The line joining P and Q crosses two parallel lines that are 8 units apart (thus, if I drew a vertical line from the top line to the bottom line, that would equal eight). The point R is 10 units from point P (as shown). How far from point Q should the point S be chosen so that the sum of the areas of the two triangles is at a minimum?

Homework Equations

Area = \frac{1}{2}bh

The Attempt at a Solution

Okay ... not so bad, I think I know some of the steps.

Area of 2 Triangles = \frac{1}{2}bh + \frac{1}{2}(b_{1})(h_{1})

b1 and h1 are just the base/height of the other trianglw (the one with points S and Q).

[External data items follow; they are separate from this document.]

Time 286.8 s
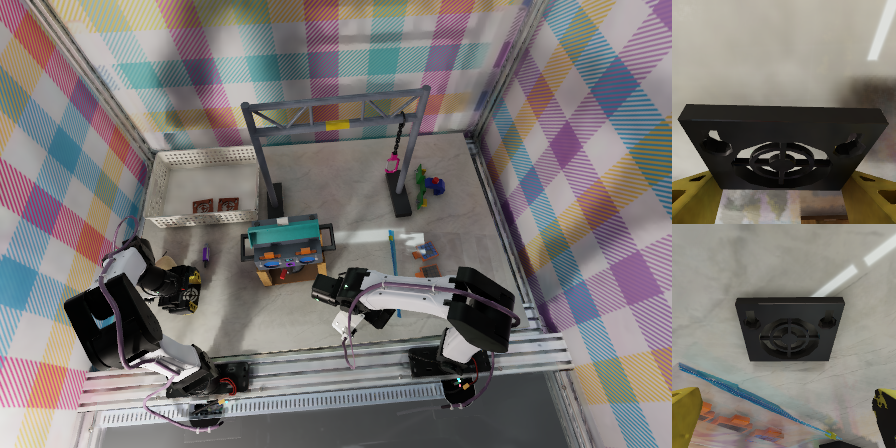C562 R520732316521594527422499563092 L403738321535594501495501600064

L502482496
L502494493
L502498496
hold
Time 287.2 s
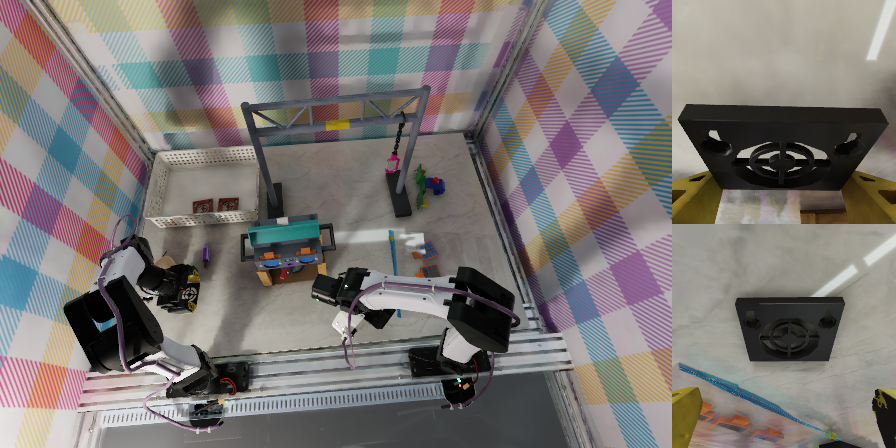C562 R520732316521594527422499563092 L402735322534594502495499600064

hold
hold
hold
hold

So should I substitute 10 in for b and then do implicit differentiation? And how do I include the "8" that's here? Have something like height x and height 8-x for the two triangles?

 

[lanedance]

you need to find the areas of the triangles in terms of the distance QS = s, before you can differentiate with respect to s to find your minima

are you sure this is everything in the question 7 how its was given? unless it comes out as a really nice result (unlikely), I think you need to know the position of Q relative to R & P first

 

[DMOC]

Yes, I coped it directly from my book.

So when doing this problem, how can I first find the areas in terms of QS? Should I just assign a variable to QS?

 

[lanedance]

yeah, so find a way to write the area in terms of s = QS,

expanding qhat you previously wrote, including the dependence on s
A_{total}(s) = A_1(s) + A_2(s) = \frac{1}{2}b_1(s)h_1(s) + \frac{1}{2}b_{2}h_{2}(s)
only the base PR = b₂, is independent of s

however unless I'm missing something I still can't see how you can do this without something pinning the location of Q

 

[Office_Shredder]

I think you have enough. Notice the two triangles will be similar

 

[lanedance]

knew i was missing something easy - nice, (can't believe i missed it)
so DMOC, its all about ratios of length